Idiot question alert - 52 focus points

Started Jan 2, 2014 | Questions thread
olyflyer Forum Pro • Posts: 24,270
Re: Idiot question alert - 52 focus points

TacticDesigns wrote:

By going manual . . . if you don't nail it . . . the camera is not there to save you . . . the image doesn't turn out. It's kinda like getting your hands slapped! LOL. Hurts . . . but you might remember more from the failure than the camera saving you IMHO . . .

By going manual... if you are using a meter, you might as well use some of the auto modes. Many times people mean the wrong thing when they claim they are shooting in Manual mode. Most of those people don't use any external light meter and just rely on the meter in the camera and set the shutter speed and aperture by centering the meter, which is actually the same as letting the camera do the same work, just slower. Few people are using external meters, and even that is pretty pointless unless the incident light is measured with it. Guessing the light is pretty pointless because you WILL fail far too often to be a meaningful exercise so you learn NOTHING without a meter. Even in the old film days (at least the last 60-80 years) people used some kind of external meters if the exposure was critical or if the light was difficult. Yes, a lot could be corrected in the lab, but that was done only out of necessity or because one wanted to get some special effects.

Same with the WB. When you have used color film you set the "WB" by using the right film if that was possible, or adjusted the color temperature using color correction filters. If everything went wrong you tried to save the image in the lab during the enlarging process.

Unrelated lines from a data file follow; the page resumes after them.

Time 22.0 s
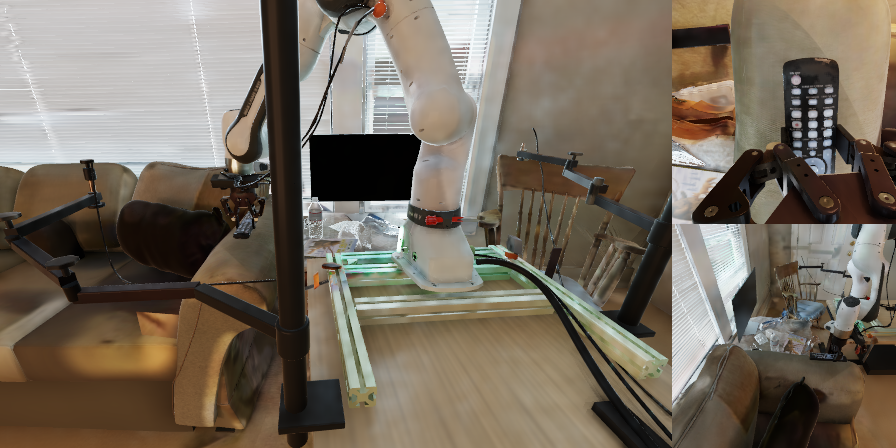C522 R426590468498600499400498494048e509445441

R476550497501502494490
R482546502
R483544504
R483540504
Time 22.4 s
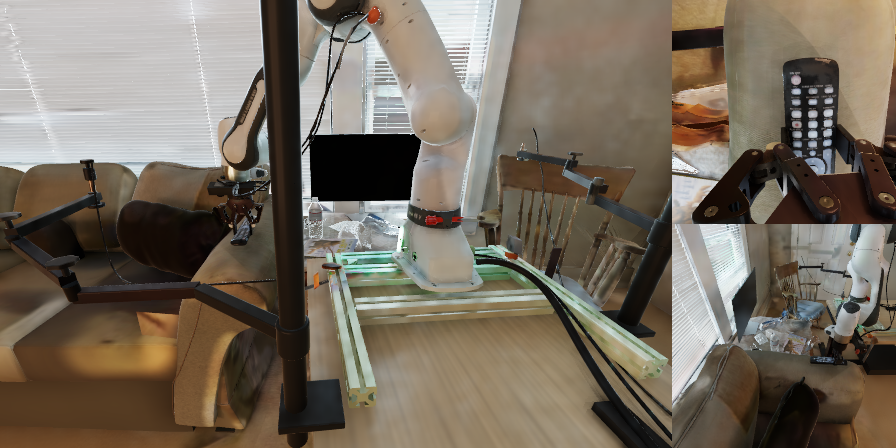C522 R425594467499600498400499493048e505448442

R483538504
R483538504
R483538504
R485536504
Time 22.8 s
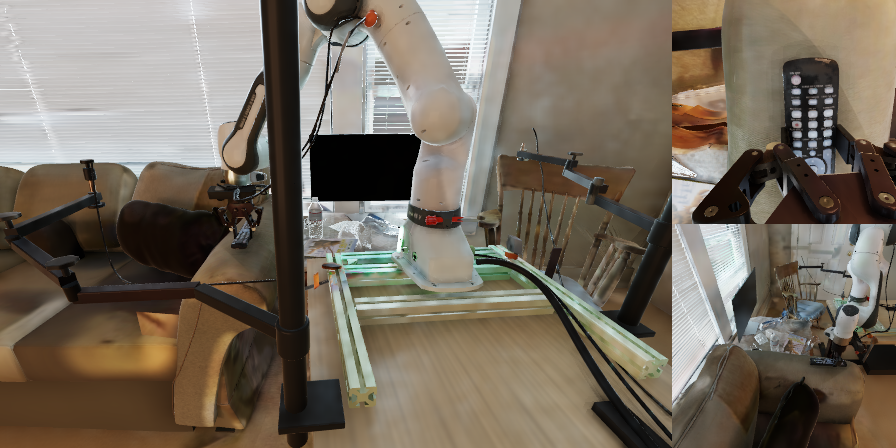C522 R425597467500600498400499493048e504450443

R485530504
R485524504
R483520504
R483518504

Now, you can change the WB in every image if you like, you can do a manual WB setting using grey card and the WB is right directly out of the camera. There is no need for extra work. Of course, shooting in raw gives the opportunity to work with it during PP, and the results will still be better than in the old days. Very few had any color temperature analyzer, so color accuracy was not that great during the film days.

If you figure out the exposure triangle inside and out . . . understanding all the metering modes become a breeze.

You don't need to loads of missed images to figure that out, in fact you don't need to shoot in manual at all to understand how shutter speed, ISO and aperture is connected to the light intensity.

That's what I had to go through on my dad's Pentax SV.

Well, that's OK, but there is no reason why one can not learn without using primitive methods. I have also used primitive cameras, Zenit, Minolta, Asahi Pentax, Olympus and others but would not start learning the same way today if I had a choice.

Modern tools are invented to be used, and by using modern tools one can learn even more, or one can just ignore most and concentrate on the composition and the art part of photography.